The ticket management unit 216, which receives the request,
generates the encryption key via the key management unit 218 and
returns the encryption key to the notification condition management
unit 214 (S44). The key management unit 218 stores the generated
encryption key in the encryption key DB 258.
[0174] The notification condition management unit 214 returns to
the request generation unit 212 the notification condition string
that is generated earlier, the callback function calling
destination URL, and the session key. In response, the request
generation unit 212 generates and transmits the ticket processing
request to the ticket processing accept API
(http://rentacar.example.com/processTicket) of the car rental
company server 10.
[0175] FIG. 21 illustrates an example of the ticket processing
request. In the ticket processing request of FIG. 21, "ticket"
contains a string obtained by base64-encoding the ticket, and
"notify", "callback", and "sessionKey" each contain a value
generated by the notification condition management unit 214.
[0176] Hereinafter, with reference to the flowchart of FIG. 22,
description is given of a processing procedure of the car rental
company server 10 that receives the ticket processing request of
FIG. 21.
[0177] In the car rental company server 10, when receiving the
ticket processing request (550: Yes), the communication processing
unit 102 transmits the received ticket processing request to the
request analysis unit 104. The request analysis unit 104 extracts,
from the ticket processing request, the ticket data, the
notification condition string, the callback function calling
destination URL, and the session key and passes the ticket data,
the notification condition string, the call back function calling
URL, and the session key to the ticket processing unit 108 (S52).
The ticket processing unit 108 retrieves a value of "ticketid" from
the decoded ticket data, passes the value to the ticket management
unit 110, and confirms whether the ticket of the "ticketid" is
registered with the ticket DB 152 (S54).
[0178] FIG. 23 illustrates an example of the ticket DB 152 managed
by the ticket management unit 110. A "ticketid" field of the ticket
DB 152 stores the ticket identification information, and an
"issuer" field stores issuer identification information. A "type"
field stores type information of the ticket, an "encryption key"
field stores information on the encryption key, and a "hash value"
field stores information on a hash value of the ticket. A "term of
validity" field stores information on a date and time that are the
term of validity of the ticket.
[0179] If the "tcketid" retrieved from the ticket processing
request is present in the ticket DB 152, the ticket management unit
110 returns a value of the "type" corresponding to the "ticketid"

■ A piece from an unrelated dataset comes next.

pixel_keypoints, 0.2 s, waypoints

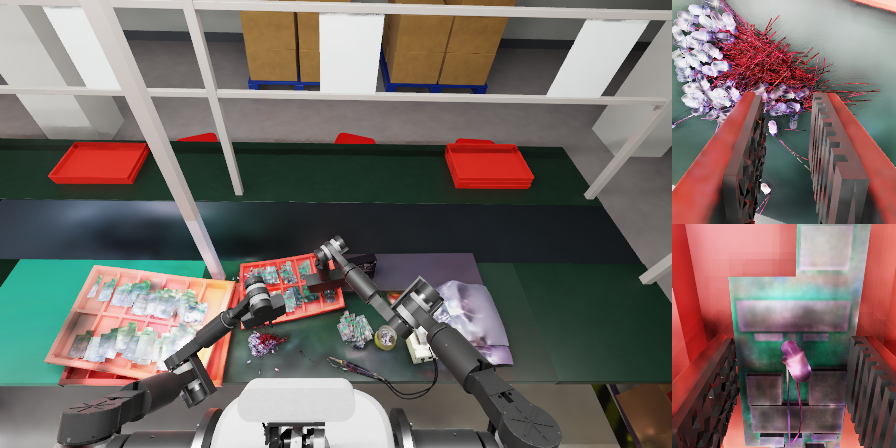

to the ticket processing unit 108. The ticket processing unit 108
performs processing associated with the value of "type" (S56).
[0180] If the value of "type" is "plain", the ticket processing
unit 108 sends payload of the ticket to the ticket management unit
110. At this time, the ticket management unit 110 decrypts the
payload with the encryption key retrieved from the ticket DB 152 to
execute a program of the ticket and returns an execution result to
the ticket processing unit 108. The ticket processing unit 108
passes the received execution result to the transmission data
generation unit 124. Subsequently, the transmission data generation
unit 124 creates reply data including the execution result of the
ticket and transmits the reply data to the shop server 20 via the
communication processing unit 102.
[0181] If the value of "type" is "promise", the ticket processing
unit 108 links the notification condition with the ticketid and
passes the notification condition to the event monitoring unit 114,
and transmits the callback destination (callback function calling
destination URL) and the session key to the transmission
destination management unit 126. In this case, the event monitoring
unit 114 associates the notification condition with the ticketid
and registers the notification condition in the notification
condition DB 154. The transmission destination management unit 126
generates the notice object (object ID) and returns the object ID
to the ticket processing unit 108 after linking the callback
destination (callback function calling destination URL) and the
session key and registering the callback destination and the
session key with the notice object DB 166. As illustrated in FIG.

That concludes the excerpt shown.